Il avait découvert cette cavité dans la roche par le plus pur des hasards. Un jour de printemps, alors que la neige s'était ramollie, il s'était appuyé contre la muraille glacée et elle avait tout simplement cédée sous son poids.
Il s'était cru arrivé dans un lieu chargé de magie, il se sentait l'élu de quelques bénédictions pour être l'unique humain à s'y être rendu. Pendant plusieurs semaines, il s'y était recueilli cérémonieusement avant que la routine ne rende à ce lieu sa véritable apparence dans l'imagination candide du jeune homme: il ne s'agissait que du cratère d'un volcan.

Mais ce lieu demeurait le centre de son macrocosme. Ce fut d'ailleurs en s'y rendant qu'il découvrit les empreintes dans la neige.
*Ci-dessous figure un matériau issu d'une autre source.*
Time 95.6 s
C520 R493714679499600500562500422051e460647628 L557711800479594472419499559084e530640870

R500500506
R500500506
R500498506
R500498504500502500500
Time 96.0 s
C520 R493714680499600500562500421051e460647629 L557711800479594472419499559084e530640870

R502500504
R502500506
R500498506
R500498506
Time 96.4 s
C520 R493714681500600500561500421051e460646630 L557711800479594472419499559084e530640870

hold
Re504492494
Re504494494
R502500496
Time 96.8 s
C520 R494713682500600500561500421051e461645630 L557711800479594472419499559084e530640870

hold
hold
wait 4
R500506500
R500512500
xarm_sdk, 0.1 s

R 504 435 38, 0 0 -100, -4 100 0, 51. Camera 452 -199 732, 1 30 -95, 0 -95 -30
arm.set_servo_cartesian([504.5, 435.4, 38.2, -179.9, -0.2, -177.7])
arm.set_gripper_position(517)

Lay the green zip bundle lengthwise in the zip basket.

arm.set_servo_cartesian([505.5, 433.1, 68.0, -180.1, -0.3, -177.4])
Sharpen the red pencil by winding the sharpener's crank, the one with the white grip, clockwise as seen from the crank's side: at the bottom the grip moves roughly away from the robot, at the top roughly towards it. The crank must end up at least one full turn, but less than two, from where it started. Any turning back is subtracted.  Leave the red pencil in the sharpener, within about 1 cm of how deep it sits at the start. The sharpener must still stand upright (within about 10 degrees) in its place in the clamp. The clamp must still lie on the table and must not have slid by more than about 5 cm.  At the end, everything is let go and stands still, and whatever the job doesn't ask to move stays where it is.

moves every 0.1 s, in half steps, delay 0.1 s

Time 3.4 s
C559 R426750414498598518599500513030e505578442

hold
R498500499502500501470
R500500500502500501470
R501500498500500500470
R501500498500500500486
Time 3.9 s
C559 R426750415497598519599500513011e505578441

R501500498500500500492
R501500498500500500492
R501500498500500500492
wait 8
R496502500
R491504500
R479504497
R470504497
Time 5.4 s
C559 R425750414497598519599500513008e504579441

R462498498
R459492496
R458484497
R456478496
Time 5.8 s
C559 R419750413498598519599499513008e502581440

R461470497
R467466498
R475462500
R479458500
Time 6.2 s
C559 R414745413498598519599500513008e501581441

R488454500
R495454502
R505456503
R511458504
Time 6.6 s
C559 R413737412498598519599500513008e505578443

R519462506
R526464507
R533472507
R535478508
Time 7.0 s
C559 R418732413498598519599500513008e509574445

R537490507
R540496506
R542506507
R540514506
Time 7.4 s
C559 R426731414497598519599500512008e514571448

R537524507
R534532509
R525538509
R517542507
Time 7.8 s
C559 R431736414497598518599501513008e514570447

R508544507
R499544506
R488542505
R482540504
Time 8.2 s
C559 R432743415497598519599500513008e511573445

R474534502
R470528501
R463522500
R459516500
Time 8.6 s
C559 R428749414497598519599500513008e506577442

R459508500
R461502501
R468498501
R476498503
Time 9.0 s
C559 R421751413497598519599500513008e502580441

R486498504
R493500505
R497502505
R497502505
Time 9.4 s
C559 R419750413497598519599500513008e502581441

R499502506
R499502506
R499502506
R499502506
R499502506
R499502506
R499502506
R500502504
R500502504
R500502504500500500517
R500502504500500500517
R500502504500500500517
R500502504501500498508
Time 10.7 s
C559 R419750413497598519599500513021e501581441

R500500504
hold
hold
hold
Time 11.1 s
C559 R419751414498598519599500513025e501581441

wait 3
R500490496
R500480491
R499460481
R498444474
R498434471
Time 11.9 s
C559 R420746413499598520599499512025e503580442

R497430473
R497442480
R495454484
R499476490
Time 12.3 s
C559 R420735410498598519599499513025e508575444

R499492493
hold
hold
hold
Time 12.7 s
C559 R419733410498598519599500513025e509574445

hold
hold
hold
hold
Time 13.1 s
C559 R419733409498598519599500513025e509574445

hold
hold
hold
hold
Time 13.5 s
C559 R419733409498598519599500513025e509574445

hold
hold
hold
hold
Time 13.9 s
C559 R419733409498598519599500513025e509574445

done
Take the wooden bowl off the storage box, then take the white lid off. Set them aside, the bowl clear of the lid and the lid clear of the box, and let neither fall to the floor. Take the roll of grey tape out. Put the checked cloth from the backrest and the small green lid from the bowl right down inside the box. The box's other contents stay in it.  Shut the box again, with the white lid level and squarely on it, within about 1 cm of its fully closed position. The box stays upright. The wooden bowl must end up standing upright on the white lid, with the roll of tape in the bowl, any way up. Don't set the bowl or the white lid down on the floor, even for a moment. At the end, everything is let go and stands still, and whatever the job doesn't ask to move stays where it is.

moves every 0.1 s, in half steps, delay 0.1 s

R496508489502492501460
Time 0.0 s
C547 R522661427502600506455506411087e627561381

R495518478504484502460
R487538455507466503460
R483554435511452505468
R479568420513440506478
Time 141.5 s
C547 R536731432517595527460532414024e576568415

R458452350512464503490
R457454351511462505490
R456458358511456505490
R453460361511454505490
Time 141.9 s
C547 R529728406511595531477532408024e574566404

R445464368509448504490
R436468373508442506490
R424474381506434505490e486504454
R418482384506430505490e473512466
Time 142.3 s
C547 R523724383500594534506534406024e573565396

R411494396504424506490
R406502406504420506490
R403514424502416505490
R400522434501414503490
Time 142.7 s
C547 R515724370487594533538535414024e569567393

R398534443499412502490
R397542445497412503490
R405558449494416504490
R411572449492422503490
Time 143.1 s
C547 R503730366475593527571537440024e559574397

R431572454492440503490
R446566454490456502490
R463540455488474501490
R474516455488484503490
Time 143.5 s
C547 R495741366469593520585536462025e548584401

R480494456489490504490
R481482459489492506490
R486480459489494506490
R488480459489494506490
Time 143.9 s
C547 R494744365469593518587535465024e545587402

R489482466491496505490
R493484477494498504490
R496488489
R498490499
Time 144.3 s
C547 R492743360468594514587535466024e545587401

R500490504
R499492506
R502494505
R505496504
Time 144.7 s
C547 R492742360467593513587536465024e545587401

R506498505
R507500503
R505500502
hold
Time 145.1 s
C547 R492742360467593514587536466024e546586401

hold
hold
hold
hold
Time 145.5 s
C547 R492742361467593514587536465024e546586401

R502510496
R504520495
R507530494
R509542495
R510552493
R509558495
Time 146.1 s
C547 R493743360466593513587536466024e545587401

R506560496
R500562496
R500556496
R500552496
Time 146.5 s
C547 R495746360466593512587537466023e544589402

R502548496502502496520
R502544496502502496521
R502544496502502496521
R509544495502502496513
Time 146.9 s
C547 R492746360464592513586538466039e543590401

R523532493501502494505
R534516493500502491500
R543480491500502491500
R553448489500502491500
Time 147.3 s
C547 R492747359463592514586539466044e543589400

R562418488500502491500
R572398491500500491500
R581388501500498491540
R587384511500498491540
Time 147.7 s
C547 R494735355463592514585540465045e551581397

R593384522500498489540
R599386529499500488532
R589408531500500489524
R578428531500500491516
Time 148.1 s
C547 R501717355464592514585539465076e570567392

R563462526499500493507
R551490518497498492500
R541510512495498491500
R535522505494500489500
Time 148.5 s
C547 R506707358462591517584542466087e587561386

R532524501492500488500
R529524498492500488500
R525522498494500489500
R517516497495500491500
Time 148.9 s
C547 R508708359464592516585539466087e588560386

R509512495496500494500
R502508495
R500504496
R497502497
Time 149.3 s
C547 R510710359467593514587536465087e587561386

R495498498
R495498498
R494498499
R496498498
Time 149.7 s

Elles paraissaient récentes et ne correspondaient à celles d'aucun gibier qu'il connaissait. Et en les remarquant pour la première fois, il crut d'abord qu'il s'agissait des siennes. Mais après avoir piétiner ces maigres indices et comparer à ses propres traces, il en déduisit que l'animal devait être humain et quoi que plus léger que luià peu près du même âge.
Cela l'étonna beaucoup. Personne hormis lui-même n'était assez téméraire pour braver la forêt et les bêtes sauvages.
Intrigué, il se mit donc en quête de ce curieux imitateur qui venait en des lieux qui étaient siens.

Il lui fallut plusieurs jours et beaucoup de patience et de recherches minutieuses pour localiser de nouvelles empreintes et décidant de mener son enquête jusqu'au bout, il les suivit jusqu'à la forêt d'améthyste.
Elle n'était pas encore ce qu'elle devint par la suite mais de terrifiantes légendes courraient déjà sur ce lieu.
Courageusement, il serra plus fermement son couteau passé dans sa ceinture et s'engagea dans l'obscurité qui régnait, l'opacité des feuillages n'ayant jamais permis au moindre rayon de soleil de caresser de sa douce chaleur une fleur ou une fougère.
Les arbres fusiformes s'agitaient sous l'effet du vent, leurs ombres fantasmagoriques venant le menacer mais il ne recula pas.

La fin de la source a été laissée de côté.